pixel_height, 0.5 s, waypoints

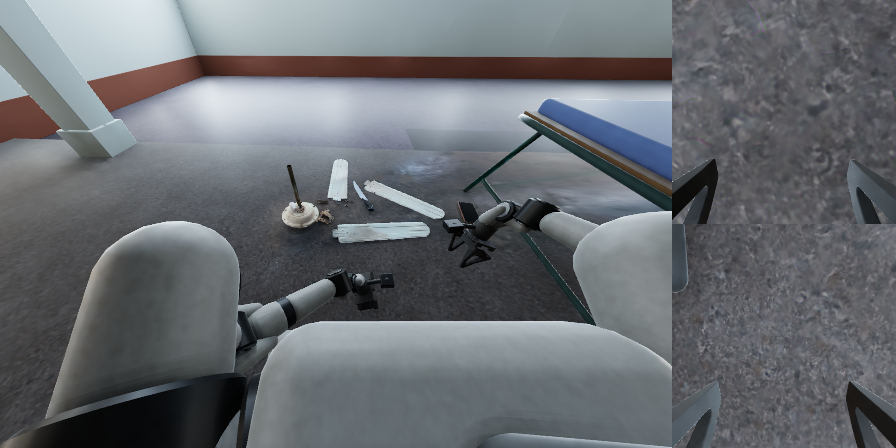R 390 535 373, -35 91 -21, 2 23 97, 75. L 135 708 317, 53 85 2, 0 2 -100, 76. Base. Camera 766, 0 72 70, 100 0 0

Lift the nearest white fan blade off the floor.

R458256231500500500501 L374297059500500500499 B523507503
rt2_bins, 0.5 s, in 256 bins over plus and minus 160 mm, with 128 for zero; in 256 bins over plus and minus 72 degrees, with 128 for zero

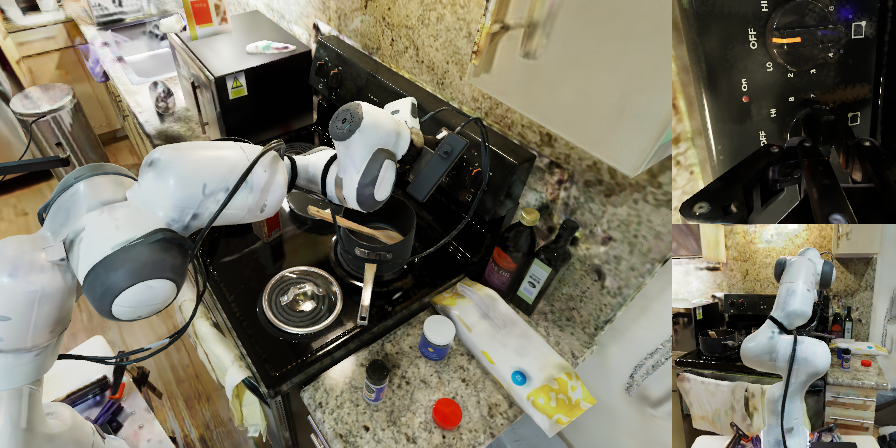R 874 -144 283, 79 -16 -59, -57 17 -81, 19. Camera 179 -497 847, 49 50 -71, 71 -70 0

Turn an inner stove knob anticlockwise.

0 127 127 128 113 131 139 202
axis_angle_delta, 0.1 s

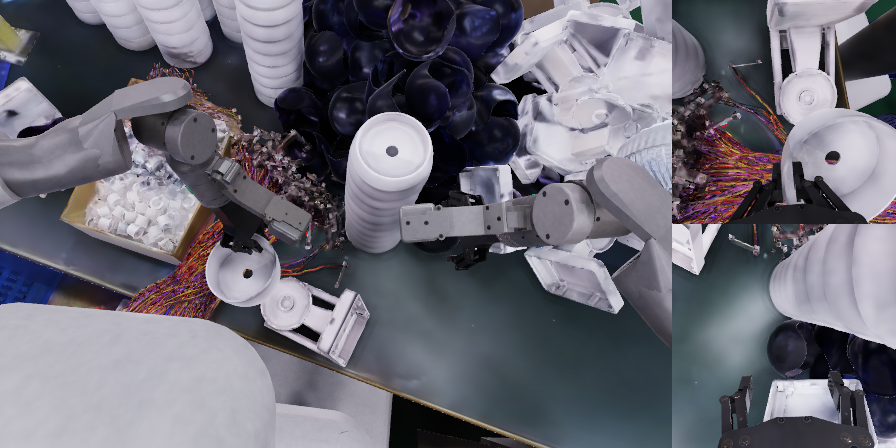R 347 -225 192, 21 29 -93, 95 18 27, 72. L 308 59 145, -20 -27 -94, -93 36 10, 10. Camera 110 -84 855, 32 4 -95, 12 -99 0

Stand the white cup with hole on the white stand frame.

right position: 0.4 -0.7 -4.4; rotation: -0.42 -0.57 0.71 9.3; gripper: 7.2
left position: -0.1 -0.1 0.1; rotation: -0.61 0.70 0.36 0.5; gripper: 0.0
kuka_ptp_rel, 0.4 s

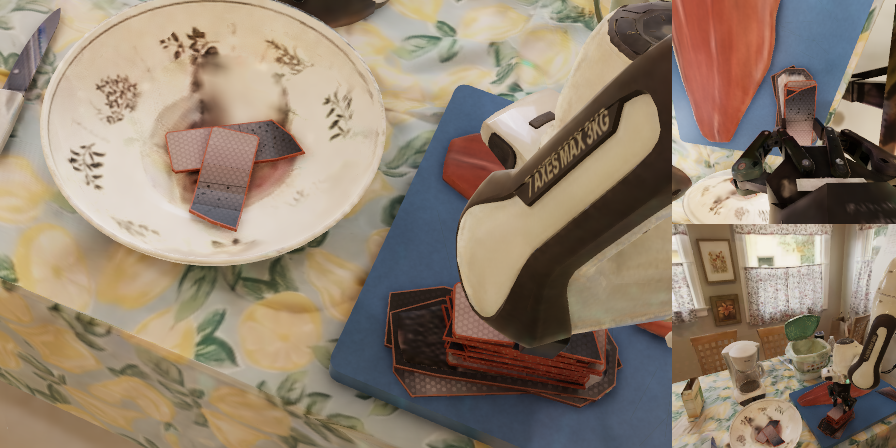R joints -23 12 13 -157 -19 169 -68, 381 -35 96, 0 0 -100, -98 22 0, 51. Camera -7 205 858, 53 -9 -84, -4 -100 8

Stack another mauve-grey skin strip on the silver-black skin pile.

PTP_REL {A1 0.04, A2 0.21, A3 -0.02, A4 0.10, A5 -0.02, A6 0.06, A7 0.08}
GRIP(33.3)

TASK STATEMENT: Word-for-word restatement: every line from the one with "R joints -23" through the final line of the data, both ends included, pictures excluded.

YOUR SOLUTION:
R joints -23 12 13 -157 -19 169 -68, 381 -35 96, 0 0 -100, -98 22 0, 51. Camera -7 205 858, 53 -9 -84, -4 -100 8

Stack another mauve-grey skin strip on the silver-black skin pile.

PTP_REL {A1 0.04, A2 0.21, A3 -0.02, A4 0.10, A5 -0.02, A6 0.06, A7 0.08}
GRIP(33.3)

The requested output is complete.